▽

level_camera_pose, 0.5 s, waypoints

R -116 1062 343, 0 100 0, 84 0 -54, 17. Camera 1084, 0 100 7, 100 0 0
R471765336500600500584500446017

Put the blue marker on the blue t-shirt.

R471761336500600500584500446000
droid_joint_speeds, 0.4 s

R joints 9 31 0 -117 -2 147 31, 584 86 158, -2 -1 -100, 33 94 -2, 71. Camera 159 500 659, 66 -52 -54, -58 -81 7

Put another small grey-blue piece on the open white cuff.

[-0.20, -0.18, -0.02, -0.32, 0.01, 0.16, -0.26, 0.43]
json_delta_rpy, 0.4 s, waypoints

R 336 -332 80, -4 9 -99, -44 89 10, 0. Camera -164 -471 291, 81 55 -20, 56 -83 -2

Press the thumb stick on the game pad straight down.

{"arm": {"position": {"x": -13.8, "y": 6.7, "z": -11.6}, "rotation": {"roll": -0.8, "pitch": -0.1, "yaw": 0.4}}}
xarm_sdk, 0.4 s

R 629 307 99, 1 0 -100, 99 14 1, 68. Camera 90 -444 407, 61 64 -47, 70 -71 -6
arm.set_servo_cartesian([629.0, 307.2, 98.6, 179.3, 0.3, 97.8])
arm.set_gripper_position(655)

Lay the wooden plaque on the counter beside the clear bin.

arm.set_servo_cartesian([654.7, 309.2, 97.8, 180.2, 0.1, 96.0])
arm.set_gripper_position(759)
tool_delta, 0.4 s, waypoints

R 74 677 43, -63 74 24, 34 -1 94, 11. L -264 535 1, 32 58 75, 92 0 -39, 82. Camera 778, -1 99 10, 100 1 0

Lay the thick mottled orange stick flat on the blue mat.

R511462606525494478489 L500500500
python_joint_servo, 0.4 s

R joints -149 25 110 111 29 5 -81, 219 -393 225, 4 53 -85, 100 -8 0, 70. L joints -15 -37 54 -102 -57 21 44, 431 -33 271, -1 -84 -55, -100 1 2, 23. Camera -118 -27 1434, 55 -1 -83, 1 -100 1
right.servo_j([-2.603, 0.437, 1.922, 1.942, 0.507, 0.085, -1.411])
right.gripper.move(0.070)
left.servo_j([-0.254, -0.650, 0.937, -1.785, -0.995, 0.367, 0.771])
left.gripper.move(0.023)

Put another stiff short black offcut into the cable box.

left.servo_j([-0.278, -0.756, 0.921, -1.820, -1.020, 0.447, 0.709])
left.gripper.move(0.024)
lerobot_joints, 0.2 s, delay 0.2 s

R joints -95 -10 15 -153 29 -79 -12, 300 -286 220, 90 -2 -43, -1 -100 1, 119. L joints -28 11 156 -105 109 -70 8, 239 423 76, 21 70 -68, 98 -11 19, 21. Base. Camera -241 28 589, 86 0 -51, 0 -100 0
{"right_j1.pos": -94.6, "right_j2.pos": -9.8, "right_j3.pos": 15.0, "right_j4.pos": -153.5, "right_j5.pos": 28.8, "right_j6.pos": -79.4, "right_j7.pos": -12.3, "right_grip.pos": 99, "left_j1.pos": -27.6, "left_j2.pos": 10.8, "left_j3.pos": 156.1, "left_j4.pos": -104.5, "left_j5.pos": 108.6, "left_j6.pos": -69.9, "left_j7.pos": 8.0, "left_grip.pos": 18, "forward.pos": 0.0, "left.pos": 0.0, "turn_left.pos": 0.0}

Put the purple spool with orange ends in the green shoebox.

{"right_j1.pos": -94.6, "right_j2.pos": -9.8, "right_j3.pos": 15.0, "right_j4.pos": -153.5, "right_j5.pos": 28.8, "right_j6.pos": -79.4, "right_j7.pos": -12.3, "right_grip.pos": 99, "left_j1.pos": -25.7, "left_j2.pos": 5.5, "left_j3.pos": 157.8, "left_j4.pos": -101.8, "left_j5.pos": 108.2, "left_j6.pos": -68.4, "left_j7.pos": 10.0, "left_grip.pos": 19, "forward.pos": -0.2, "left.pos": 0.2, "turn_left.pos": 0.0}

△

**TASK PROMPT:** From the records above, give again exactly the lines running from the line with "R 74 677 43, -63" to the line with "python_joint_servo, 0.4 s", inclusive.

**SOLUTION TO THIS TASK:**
R 74 677 43, -63 74 24, 34 -1 94, 11. L -264 535 1, 32 58 75, 92 0 -39, 82. Camera 778, -1 99 10, 100 1 0

Lay the thick mottled orange stick flat on the blue mat.

R511462606525494478489 L500500500
python_joint_servo, 0.4 s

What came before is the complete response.